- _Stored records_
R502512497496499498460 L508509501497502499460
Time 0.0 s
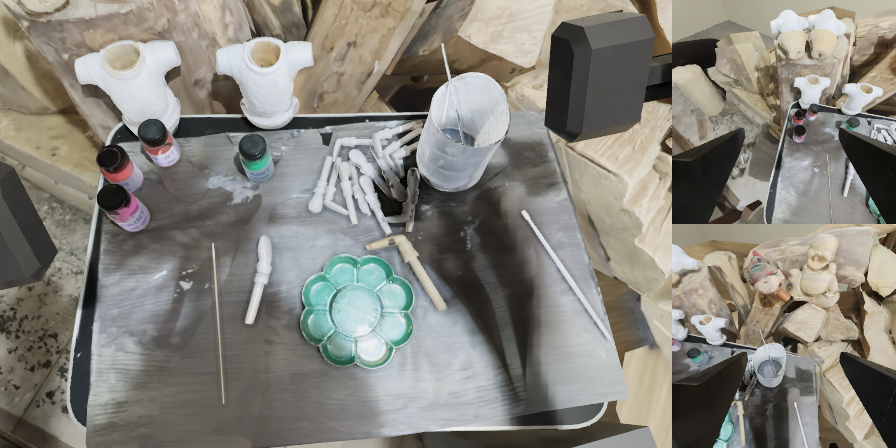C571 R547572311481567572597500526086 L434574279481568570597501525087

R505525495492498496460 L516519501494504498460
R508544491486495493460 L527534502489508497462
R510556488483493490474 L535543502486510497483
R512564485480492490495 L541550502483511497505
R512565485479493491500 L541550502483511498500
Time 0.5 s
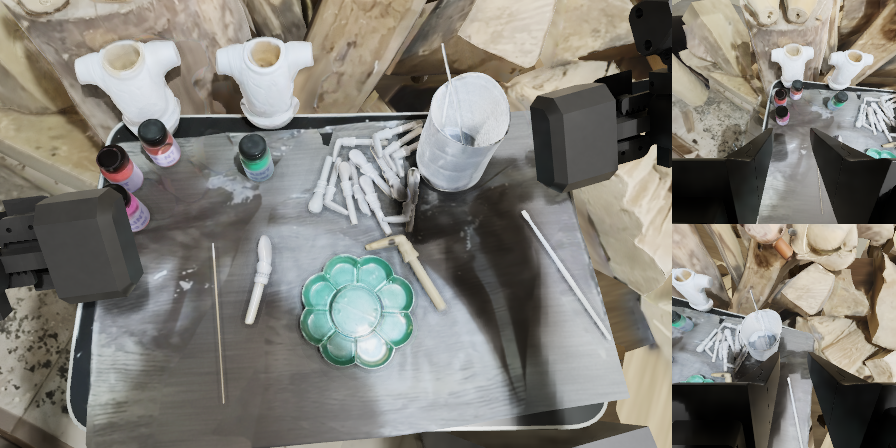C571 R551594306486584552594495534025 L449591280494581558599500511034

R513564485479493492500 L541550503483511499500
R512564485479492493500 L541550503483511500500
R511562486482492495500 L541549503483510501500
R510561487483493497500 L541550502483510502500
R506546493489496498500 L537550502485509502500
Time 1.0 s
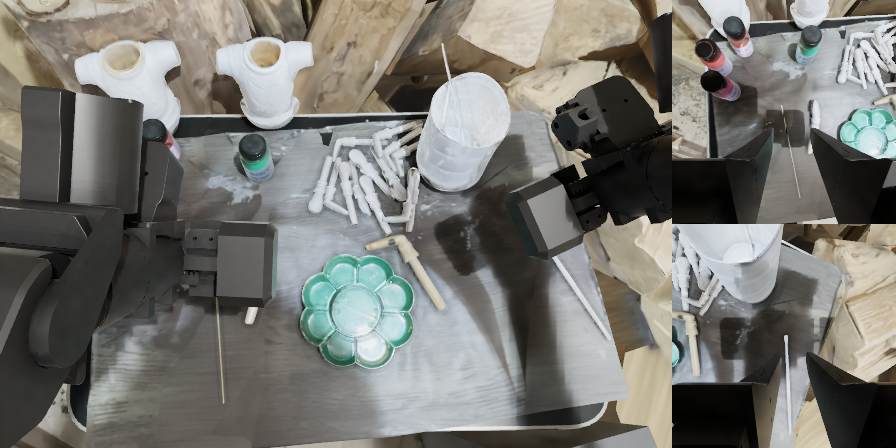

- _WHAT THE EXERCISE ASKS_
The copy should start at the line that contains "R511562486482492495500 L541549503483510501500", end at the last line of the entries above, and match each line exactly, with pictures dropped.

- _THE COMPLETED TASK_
R511562486482492495500 L541549503483510501500
R510561487483493497500 L541550502483510502500
R506546493489496498500 L537550502485509502500
Time 1.0 s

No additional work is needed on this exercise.